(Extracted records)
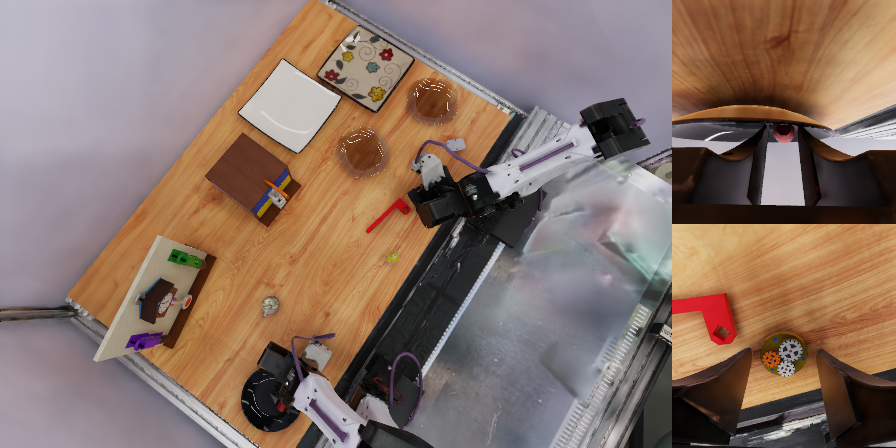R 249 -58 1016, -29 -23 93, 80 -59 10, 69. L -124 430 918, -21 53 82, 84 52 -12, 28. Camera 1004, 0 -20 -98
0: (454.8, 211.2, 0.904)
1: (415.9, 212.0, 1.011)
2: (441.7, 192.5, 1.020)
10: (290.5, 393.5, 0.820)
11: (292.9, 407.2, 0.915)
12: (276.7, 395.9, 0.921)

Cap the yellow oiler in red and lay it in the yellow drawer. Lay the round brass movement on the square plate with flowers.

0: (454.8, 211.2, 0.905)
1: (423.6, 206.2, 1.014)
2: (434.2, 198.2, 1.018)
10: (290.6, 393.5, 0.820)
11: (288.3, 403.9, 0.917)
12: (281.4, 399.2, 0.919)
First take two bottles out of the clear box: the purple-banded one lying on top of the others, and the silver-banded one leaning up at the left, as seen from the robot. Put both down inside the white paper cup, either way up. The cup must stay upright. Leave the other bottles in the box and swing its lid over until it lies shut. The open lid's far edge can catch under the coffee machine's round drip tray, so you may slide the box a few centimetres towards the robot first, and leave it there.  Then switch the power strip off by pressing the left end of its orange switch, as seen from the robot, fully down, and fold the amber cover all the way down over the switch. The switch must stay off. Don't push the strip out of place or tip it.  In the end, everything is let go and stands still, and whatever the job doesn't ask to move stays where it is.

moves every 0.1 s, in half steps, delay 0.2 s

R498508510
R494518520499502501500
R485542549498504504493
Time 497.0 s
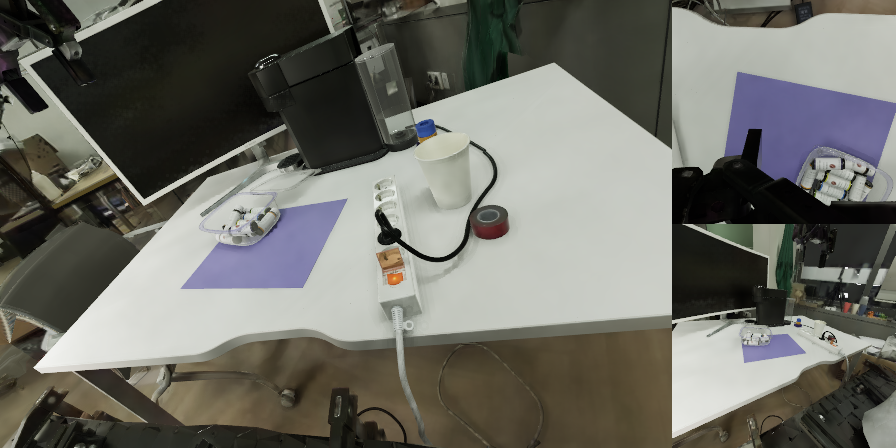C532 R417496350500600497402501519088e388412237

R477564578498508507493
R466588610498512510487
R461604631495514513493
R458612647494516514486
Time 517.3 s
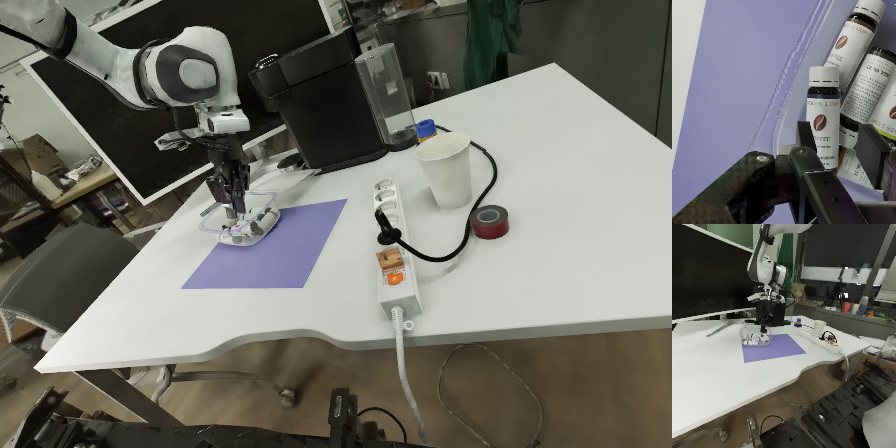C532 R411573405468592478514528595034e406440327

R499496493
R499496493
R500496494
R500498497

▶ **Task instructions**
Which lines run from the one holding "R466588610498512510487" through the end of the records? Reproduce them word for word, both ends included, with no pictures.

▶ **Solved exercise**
R466588610498512510487
R461604631495514513493
R458612647494516514486
Time 517.3 s
C532 R411573405468592478514528595034e406440327

R499496493
R499496493
R500496494
R500498497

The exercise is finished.